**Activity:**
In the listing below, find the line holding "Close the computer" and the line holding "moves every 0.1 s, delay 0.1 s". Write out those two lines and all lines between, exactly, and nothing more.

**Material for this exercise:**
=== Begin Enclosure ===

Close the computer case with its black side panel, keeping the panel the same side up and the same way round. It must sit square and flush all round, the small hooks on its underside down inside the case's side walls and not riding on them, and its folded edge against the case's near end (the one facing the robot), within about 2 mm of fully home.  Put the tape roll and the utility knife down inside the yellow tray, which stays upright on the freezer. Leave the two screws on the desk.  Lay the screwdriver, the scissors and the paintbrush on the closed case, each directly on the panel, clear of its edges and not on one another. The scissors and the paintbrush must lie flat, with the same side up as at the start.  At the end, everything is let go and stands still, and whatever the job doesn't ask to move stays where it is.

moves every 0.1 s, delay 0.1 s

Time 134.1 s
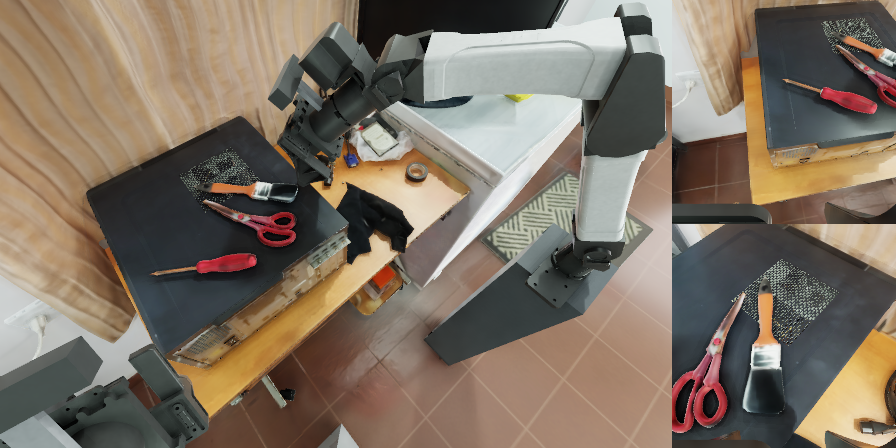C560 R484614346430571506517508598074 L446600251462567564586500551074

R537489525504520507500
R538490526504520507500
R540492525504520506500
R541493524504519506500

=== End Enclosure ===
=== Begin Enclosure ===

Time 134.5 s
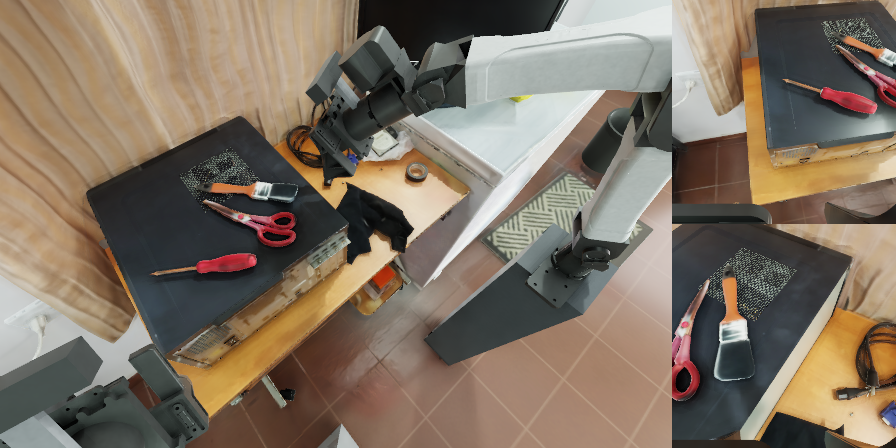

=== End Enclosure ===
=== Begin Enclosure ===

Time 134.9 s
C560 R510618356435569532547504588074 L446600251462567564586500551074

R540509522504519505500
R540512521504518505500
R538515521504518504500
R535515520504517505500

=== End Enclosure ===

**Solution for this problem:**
Close the computer case with its black side panel, keeping the panel the same side up and the same way round. It must sit square and flush all round, the small hooks on its underside down inside the case's side walls and not riding on them, and its folded edge against the case's near end (the one facing the robot), within about 2 mm of fully home.  Put the tape roll and the utility knife down inside the yellow tray, which stays upright on the freezer. Leave the two screws on the desk.  Lay the screwdriver, the scissors and the paintbrush on the closed case, each directly on the panel, clear of its edges and not on one another. The scissors and the paintbrush must lie flat, with the same side up as at the start.  At the end, everything is let go and stands still, and whatever the job doesn't ask to move stays where it is.

moves every 0.1 s, delay 0.1 s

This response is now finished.